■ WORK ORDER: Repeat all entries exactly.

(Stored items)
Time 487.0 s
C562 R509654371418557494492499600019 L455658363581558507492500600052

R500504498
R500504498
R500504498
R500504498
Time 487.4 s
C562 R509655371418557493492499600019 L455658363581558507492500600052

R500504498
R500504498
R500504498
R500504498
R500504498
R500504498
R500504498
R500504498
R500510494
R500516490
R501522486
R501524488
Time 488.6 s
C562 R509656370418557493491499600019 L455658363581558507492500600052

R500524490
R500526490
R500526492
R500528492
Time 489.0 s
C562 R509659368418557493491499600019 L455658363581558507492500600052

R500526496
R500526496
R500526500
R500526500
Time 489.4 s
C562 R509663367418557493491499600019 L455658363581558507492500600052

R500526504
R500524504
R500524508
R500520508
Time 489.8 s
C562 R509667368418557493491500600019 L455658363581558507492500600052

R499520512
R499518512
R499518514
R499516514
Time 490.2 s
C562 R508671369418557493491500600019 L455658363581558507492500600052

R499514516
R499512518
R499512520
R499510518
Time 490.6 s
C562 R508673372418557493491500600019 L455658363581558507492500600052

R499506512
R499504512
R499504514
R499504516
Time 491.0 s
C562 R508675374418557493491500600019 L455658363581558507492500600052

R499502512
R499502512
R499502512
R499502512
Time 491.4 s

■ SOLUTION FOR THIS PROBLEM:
Time 487.0 s
C562 R509654371418557494492499600019 L455658363581558507492500600052

R500504498
R500504498
R500504498
R500504498
Time 487.4 s
C562 R509655371418557493492499600019 L455658363581558507492500600052

R500504498
R500504498
R500504498
R500504498
R500504498
R500504498
R500504498
R500504498
R500510494
R500516490
R501522486
R501524488
Time 488.6 s
C562 R509656370418557493491499600019 L455658363581558507492500600052

R500524490
R500526490
R500526492
R500528492
Time 489.0 s
C562 R509659368418557493491499600019 L455658363581558507492500600052

R500526496
R500526496
R500526500
R500526500
Time 489.4 s
C562 R509663367418557493491499600019 L455658363581558507492500600052

R500526504
R500524504
R500524508
R500520508
Time 489.8 s
C562 R509667368418557493491500600019 L455658363581558507492500600052

R499520512
R499518512
R499518514
R499516514
Time 490.2 s
C562 R508671369418557493491500600019 L455658363581558507492500600052

R499514516
R499512518
R499512520
R499510518
Time 490.6 s
C562 R508673372418557493491500600019 L455658363581558507492500600052

R499506512
R499504512
R499504514
R499504516
Time 491.0 s
C562 R508675374418557493491500600019 L455658363581558507492500600052

R499502512
R499502512
R499502512
R499502512
Time 491.4 s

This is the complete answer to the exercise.